“Me fuiste acostumbrando a que el café en la mañana siempre supiera amargo, a que los días de lluvia se nos hicieran largos, tu convertías en negro todo lo que era blanco”, así comienza la letra de una canción de Kany García, quien, con algo de gracia, relata una historia sobre la necesidad de tener autoestima frente a relaciones tóxicas.
Suelo escucharla en las mañanas de camino al trabajo por el gusto que tengo por la cantautora.
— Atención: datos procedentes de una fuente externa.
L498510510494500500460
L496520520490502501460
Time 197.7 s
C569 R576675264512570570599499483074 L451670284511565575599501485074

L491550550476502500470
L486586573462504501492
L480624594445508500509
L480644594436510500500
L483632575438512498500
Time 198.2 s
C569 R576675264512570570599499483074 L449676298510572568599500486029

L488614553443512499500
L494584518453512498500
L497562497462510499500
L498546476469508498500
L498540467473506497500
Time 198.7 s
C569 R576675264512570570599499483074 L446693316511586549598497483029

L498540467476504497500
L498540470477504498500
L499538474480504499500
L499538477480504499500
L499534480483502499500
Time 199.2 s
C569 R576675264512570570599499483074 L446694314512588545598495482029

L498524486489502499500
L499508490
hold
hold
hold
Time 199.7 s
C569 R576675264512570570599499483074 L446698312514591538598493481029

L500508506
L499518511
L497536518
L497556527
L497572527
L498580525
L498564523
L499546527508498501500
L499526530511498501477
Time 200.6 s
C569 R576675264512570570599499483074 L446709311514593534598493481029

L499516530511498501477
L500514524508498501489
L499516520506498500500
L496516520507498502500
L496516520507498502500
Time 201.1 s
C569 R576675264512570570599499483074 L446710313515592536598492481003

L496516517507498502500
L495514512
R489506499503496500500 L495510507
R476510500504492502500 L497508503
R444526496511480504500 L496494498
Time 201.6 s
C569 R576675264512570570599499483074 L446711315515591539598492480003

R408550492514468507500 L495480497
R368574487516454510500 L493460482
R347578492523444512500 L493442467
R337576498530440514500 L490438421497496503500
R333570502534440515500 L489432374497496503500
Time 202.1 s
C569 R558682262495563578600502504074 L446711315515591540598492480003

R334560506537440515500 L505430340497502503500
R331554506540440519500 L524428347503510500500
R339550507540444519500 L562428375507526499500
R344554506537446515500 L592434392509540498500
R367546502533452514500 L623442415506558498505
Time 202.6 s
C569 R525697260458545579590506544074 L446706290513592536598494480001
Confieso que canto a todo pulmón la canción, que de hecho se llama DPM (de pu#% madre) y al tararearla, parece que quisiera dedicársela a quien me ha hecho ver a Ibagué fea, acabada, destruida.
Me siento ‘entusada’ con mi ciudad, envuelta en una relación de esas que los más jóvenes denominan “tóxicas”, pero no con mi querida Ibagué, sino con quienes toman decisiones por ella y, en esa ruleta, por todos.
En el trayecto se ha hecho inevitable no vociferar alguna grosería, cada vez que caigo en un hueco o me encuentro en un trancón, las dos cosas comunes en estos tiempos en la ciudad.
La relación con quienes nos gobiernan tiene las características típicas de una “relación tóxica”, en la que sucede más o menos lo siguiente: una parte sufre (los ciudadanos) mientras él/ellos disfrutan, llega un momento en que perdemos la capacidad de controlar las decisiones que nos afectan y él/ellos lo aprovechan, caemos en la dinámica peligrosa de dejar hacer lo que él/ellos quieran con nosotros. Finalmente, normalizamos el abuso, caracterizado por las prácticas clientelistas, las negligencias, la incompetencia y hasta el abandono.
Los que gobiernan suelen no reconocer sus debilidades e incluso se enfadan cuando se ven expuestos a la opinión pública por los errores que cometen, porque no aceptan culpa, ni se disculpan. Dicen que no se burlan de ninguno y menos de la justicia, pero sus acciones están muy lejos de sus palabras. El resultado es que con el tiempo minimizamos los problemas de la ciudad.
Cuando te enseñas a vivir mal, a verlo todo mal, a convivir entre el desastre, solo a quejarte, y a no reconocer que lo malo no es tan bueno, pues pasan cosas como las que suceden en Ibagué. Somos el reflejo de la terrible debilidad de nuestras instituciones más importantes.
Los espacios de opinión mediados por los likes u otras reacciones en las redes sociales, parecen ser el único modo en el que expresamos nuestra terrible inconformidad con las maneras en que se administra nuestra ciudad, pero esa no es la solución a los problemas.
Realmente el llamado es a denunciar, a no contestar desde la indiferencia con las prácticas que puedan constituir corrupción o ausencia de transparencia; hay que hacerlo, hay que intentarlo, así encontremos muros. Hay que forzar mayores resultados de los organismos de control y mayor vigilancia en la administración de los recursos, hay que pedir transparencia en la ejecución de todo por lo que pagamos con creces, para no sentirnos burlados, como siempre.
Hace unos días una amiga me decía que era mejor no escribir sobre esto, que era políticamente incorrecto tomar estas posturas, que con el tiempo podría estar en una posición en que necesitara de quienes ahora crítico, a lo que contesté: por supuesto, de esto se trata, de “incomodar”, porque cuando se incomoda se obtiene de la gente solo dos cosas: o lo peor de ellas o su mejor versión, y yo sinceramente anhelo ver la mejor versión de todos, considero que están a tiempo de hacerlo bien y humildemente por la ciudad.
Ahora, si se les llegara a necesitar (situación que no quisiera) tendré que asumir dos cosas: que se me juzgue por mi actual juicio o que se me dé la oportunidad de mostrar una mejor versión desde la banca. De cualquier modo, seguir bajo la premisa de lo políticamente correcto es lo que nos tiene amilanados en el conformismo con lo que está funcionando mal.
Hoy más que nunca Ibagué nos duele, nos duele mucho, pero quizá sea el tiempo de recuperar su valor, y con él nuestra propia estima como ibaguereños.